Legxacy (the x is silent) was born James Olaloye in Lewisham. The child of Nigerian immigrants, he paints a bleak picture of the south London borough. He once rapped about growing up "afraid of the block", where he was surrounded by "deportations, prison sentencing [and] stabbings".

Money and opportunities were scarce but there was a "a good sense of brotherhood" in his friend group, and he has fond memories of riding bikes and playing basketball.

His mum "tried hard to shelter me" and filled the house with feel-good music – gospel songs, Bob Marley, Michael Jackson.

But as a child, "I was never interested in it," he has said. "Maybe because of how intense it made me feel."

It wasn't until he was 17 that he let his guard down.

Friends at school introduced him to rap, specifically Kanye West's head-spinning The Life of Pablo, and his world opened up.

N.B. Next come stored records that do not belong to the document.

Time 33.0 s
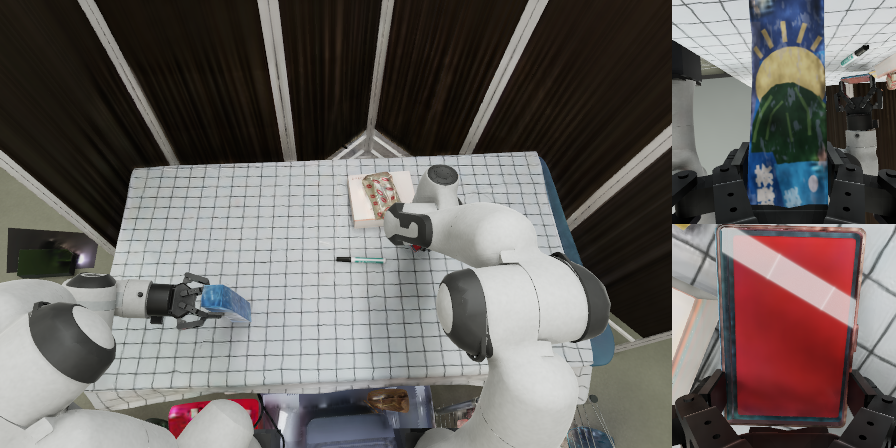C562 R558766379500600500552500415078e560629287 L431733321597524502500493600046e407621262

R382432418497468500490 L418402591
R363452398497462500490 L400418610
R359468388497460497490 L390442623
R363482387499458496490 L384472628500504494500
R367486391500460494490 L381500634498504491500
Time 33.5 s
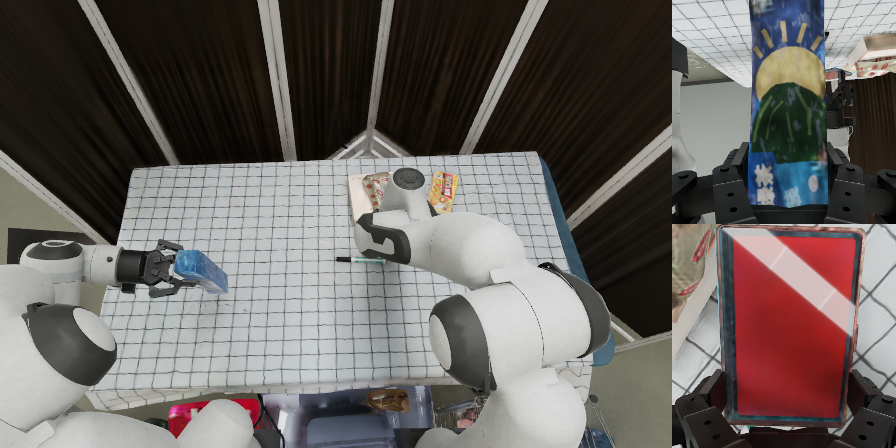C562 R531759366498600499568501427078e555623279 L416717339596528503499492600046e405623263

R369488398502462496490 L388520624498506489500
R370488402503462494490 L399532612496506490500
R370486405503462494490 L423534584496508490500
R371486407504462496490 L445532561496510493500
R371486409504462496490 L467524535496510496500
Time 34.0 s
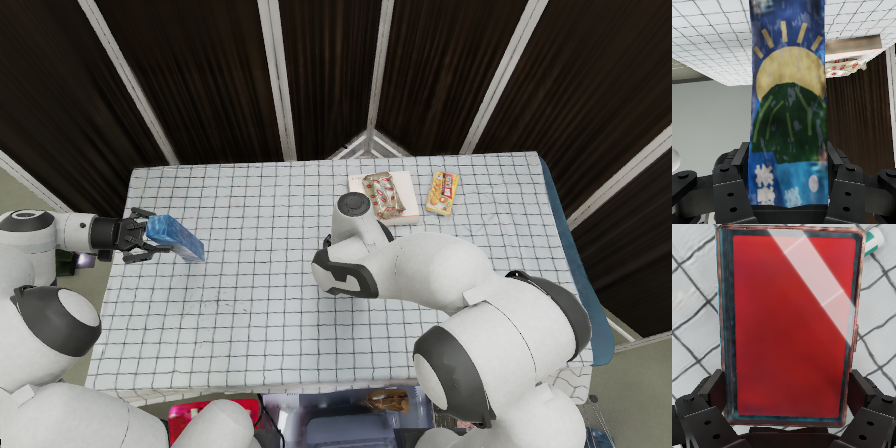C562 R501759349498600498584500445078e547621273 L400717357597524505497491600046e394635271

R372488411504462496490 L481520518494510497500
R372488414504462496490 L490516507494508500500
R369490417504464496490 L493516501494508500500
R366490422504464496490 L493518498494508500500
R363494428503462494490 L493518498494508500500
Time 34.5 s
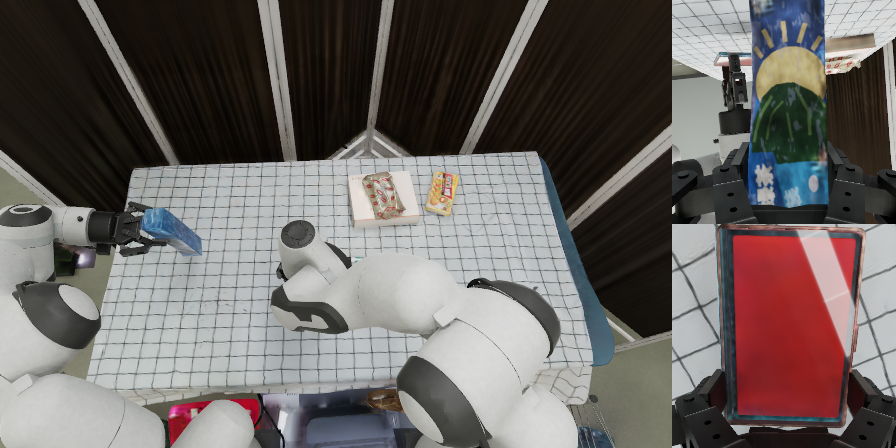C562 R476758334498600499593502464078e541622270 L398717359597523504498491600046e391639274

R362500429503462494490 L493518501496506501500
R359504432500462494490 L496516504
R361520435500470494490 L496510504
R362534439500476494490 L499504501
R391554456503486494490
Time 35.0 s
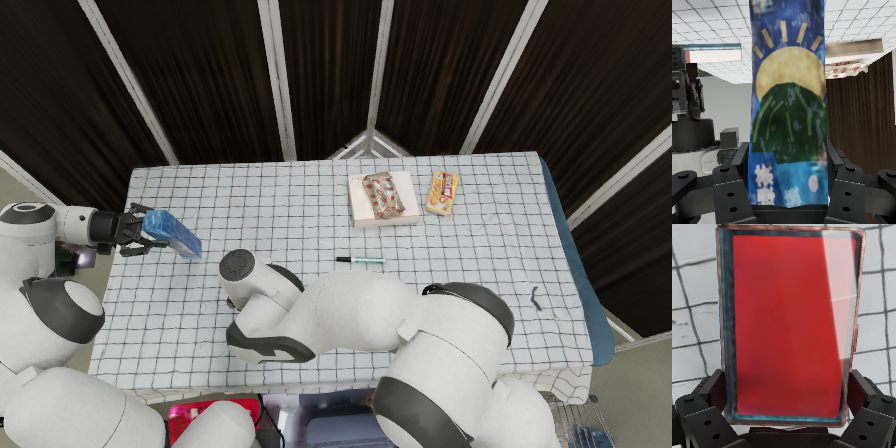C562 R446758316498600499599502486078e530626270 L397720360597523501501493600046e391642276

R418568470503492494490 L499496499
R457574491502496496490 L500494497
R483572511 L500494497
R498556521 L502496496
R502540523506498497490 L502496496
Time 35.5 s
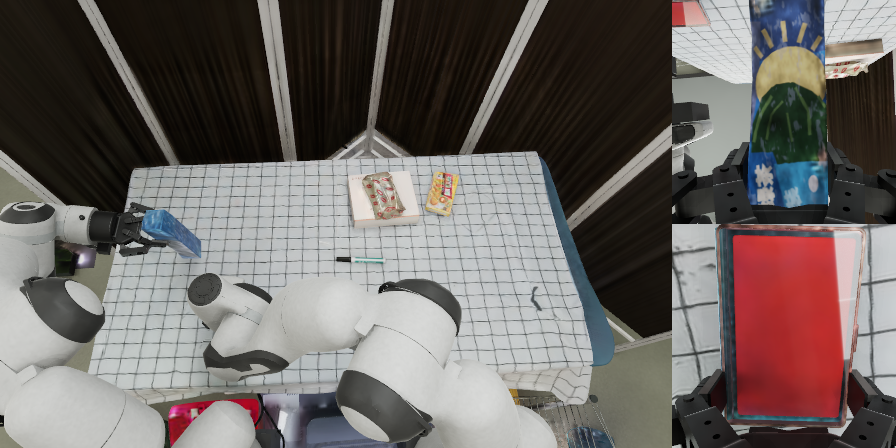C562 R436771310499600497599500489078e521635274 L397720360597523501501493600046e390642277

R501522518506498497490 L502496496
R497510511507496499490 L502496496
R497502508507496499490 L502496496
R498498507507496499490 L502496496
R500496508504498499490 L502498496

"That's the first rap album I sat through top to bottom," he told Brick The Mag, external.

"For that to be my first one is insane because a lot [of albums] have structure and organisation… But the first one that I found was the most chaotic Kanye album ever.

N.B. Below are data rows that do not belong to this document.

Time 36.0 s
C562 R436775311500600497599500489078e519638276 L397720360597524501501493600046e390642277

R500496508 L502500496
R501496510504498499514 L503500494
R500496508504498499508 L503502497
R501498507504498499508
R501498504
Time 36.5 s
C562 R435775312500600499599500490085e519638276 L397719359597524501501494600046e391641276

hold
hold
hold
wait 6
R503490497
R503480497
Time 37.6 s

"It had no cohesion, and no real sense of identity outside of the fact that it's chaotic, and I think that has shaped so much of what I do."

Sensitive side

Inspired, he started making his own beats, stitching together samples and genres to create a sonic collage reflecting his tumultuous London existence.

It's an approach that was inspired by his university course in graphic design.

"My teacher would always make me make something and then she'll be like, 'All right, cool, now that you've made this, cut this up then try and make it into something completely new'," Legxacy told the New York Times, external.

Even so, the initial results weren't great.

"I started off really bad," he admitted, "but I'd send a voice note of me rapping to my boys every week and they'd critique my technique, delivery, beat selection, etc.

"After a few months I was rapping like it was second nature."

He uploaded his first song, Plethora, to TiKTok in 2019 and was "gassed" when it received 1,000 plays in a day.

But as his music took off, he found it difficult to keep up. For a period, Legxacy was homeless – the byproduct of a legal situation his father found himself in – sleeping on friends' floors and (in one case) in their office.

He addressed the situation on his debut mixtape in 2022. "No silver spoons in my hood, just empty pockets," he mused.

Yet the majority of the songs were concerned with a broken relationship, hopelessly dissecting what went wrong.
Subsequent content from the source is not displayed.